Just twenty years later I was sat in my parents’ garden with my brothers, a cup of tea in hand and enduring of all things, an interview for a job at GC. My father, who has never been a fan of nepotism, wanted to make sure that we all understood the pitfalls of getting involved in a family business, particularly one with five strong willed characters each with their own portfolio of strengths and weaknesses.

Three jobs for three brothers.

As with any business run by a family, there’s a strong chance that brothers and sisters will soon become consumed by competitiveness if you don’t get the structure right. Dad saw that each of his sons needed a specific area of responsibility where they could grow personally while working towards a common goal.

With design playing a major part in my later education and working previously as an operations manager with another industry distributor for 14 years, I covered marketing and operations while Shaun and Dominic divided up our various product ranges and looked after their respective sales.

We carried on this way until 2006 when we began to realise that Dad was taking more and more time off. We asked him if he had considered retiring and almost on the spot he announced that he was intending to do just that by the end of the following month.

Plan for succession.

We had no succession plan in place; we hadn’t even talked about it. Dad asked us all if we would like the position of MD and two hands went up. A couple of weeks later David Adams retired as Managing Director and took on the role of Chairman. I became MD.

In many, many ways we were lucky with the success of this process. Working in a business where your parents are the founders is seen to be one of the most difficult of all family business scenarios. Founders often never want to leave but dad having put the thought into our roles had total trust and faith in us to take on the reins and took to retirement like the proverbial diver to a pool.

Perhaps he realised that every decision in a family business has lifelong implications to relationships within that family. All business decisions are important but within a family business, they can be doubly so as people automatically have multiple roles; board member and sister, Finance Director and mother.

Families that talk together, stay together.

Managing the family part of the family business is the key. Emotions can run high around the boardroom table but the voices around the kitchen table can easily get much louder.

Communication is the secret.

Talk with each other as much as you can and then talk some more. No one should ever be left wondering what his or her siblings are thinking.

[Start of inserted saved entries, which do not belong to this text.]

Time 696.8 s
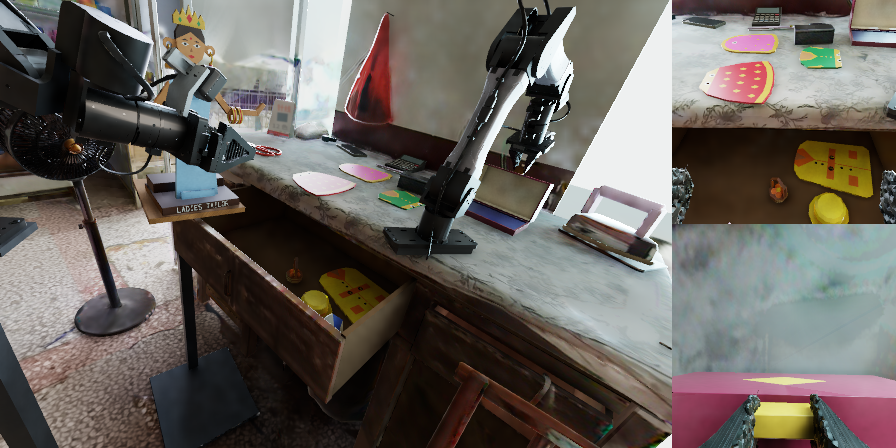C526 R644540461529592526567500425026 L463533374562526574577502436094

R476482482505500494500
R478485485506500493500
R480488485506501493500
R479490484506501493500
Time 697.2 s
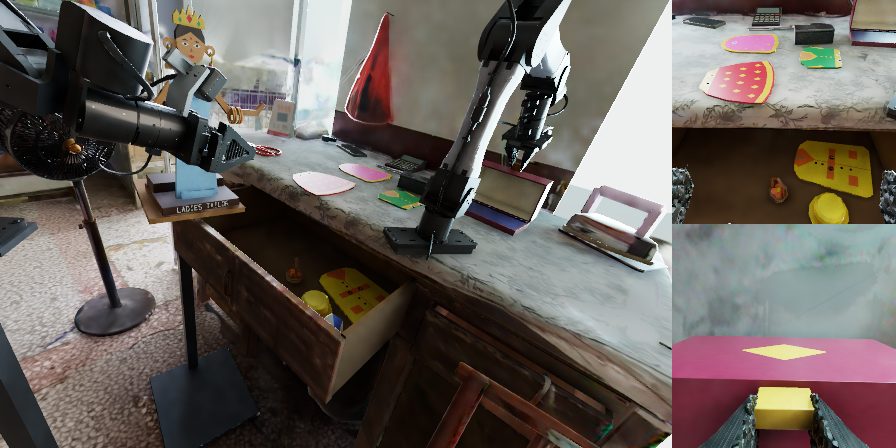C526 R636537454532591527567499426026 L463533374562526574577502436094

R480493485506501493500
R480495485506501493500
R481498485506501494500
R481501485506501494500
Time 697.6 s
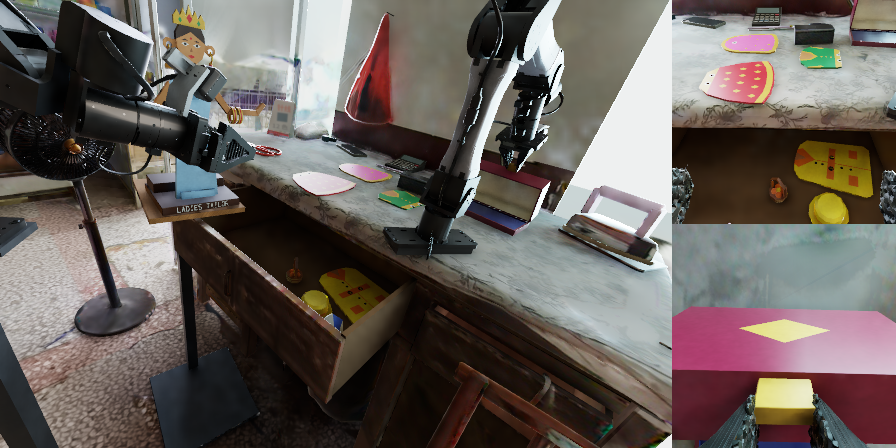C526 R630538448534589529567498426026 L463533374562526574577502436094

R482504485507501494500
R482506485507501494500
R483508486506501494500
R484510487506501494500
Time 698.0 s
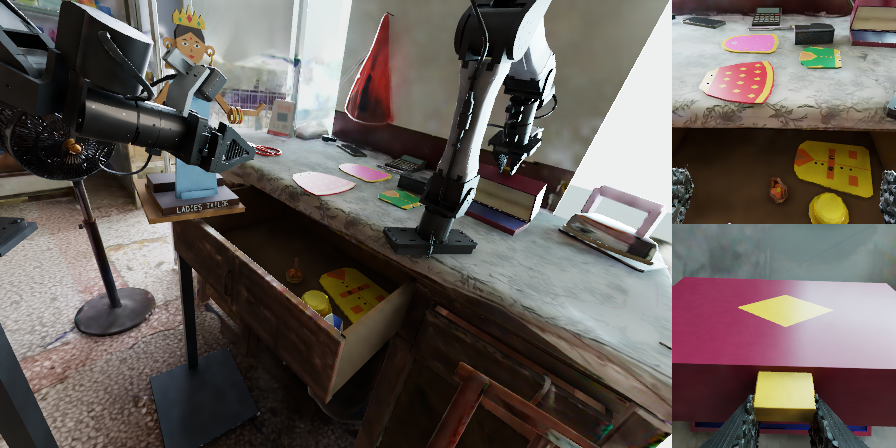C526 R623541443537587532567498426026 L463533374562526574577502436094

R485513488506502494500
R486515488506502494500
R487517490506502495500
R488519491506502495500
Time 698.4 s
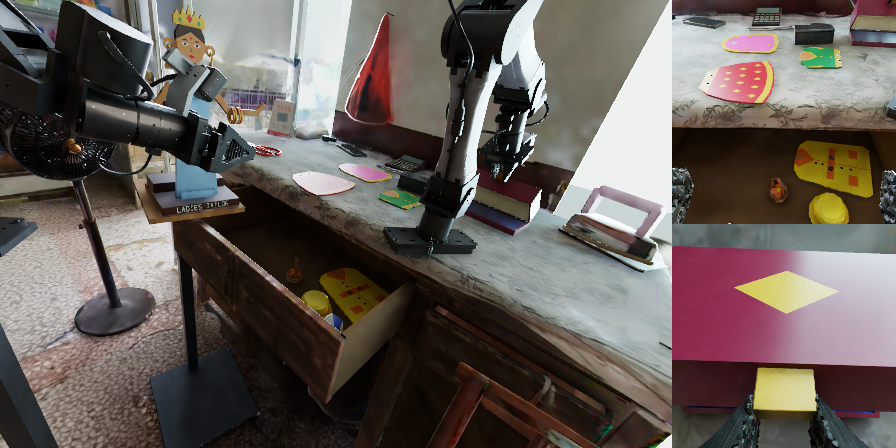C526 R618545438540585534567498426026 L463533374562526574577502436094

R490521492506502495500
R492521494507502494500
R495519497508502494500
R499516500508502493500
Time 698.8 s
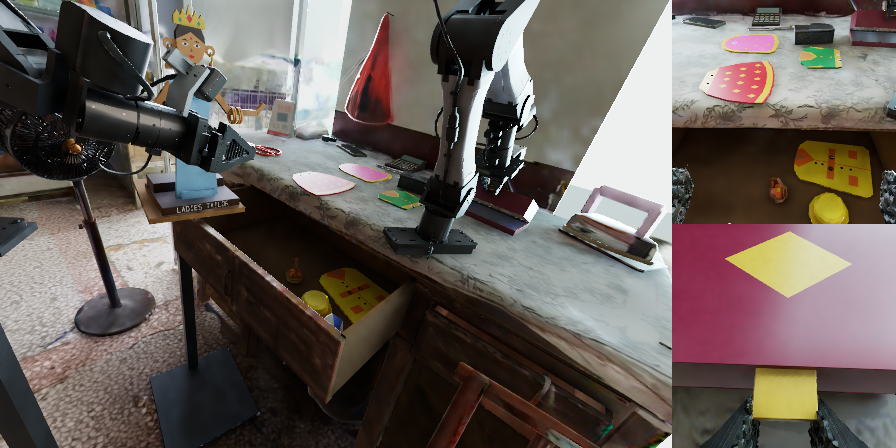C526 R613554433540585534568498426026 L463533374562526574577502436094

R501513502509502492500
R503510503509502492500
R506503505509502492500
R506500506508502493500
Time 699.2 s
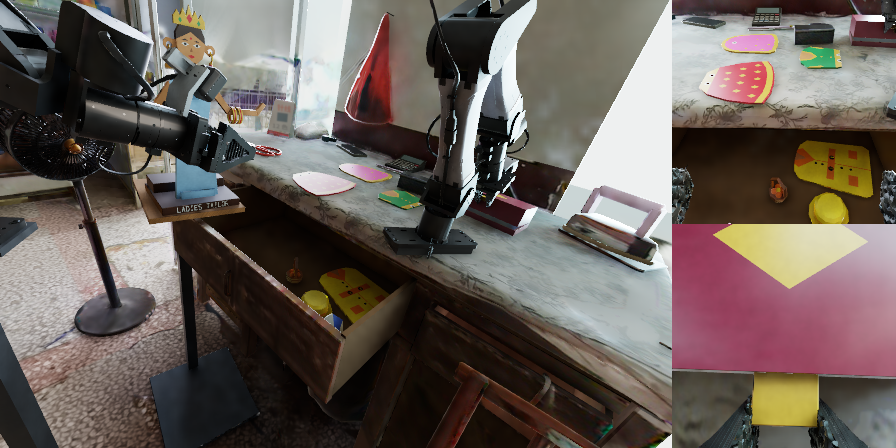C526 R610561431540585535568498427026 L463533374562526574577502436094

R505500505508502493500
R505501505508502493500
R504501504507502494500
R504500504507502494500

In the earlier days of Golden Coast many a decision was made over a lunch break or talking something through during walk in the fresh Devon air without the need for formal meetings, minutes and memos. Of course when any business gets to a certain size, corporate governance comes in to play but by then open and trusting relationships should be well established.

Like father, like sons?

Our father, David Adams, had the vision to start the Golden Coast business back in the 70’s and over the following twenty years my brothers and I joined him, each of us having worked in businesses both within and outside of the wet leisure industry.

The experience of being an employee together with the knowledge and skills developed during those years was invaluable in helping us develop the business but I know that we are all glad to be back, working together.

To date, none of our kids have shown much interest in joining the business although nearly all of them have worked here at some time or another during the summer holidays and had to graft hard in support of our amazing distribution team.

There will always be an opportunity for them here. As long as they do well in the interview.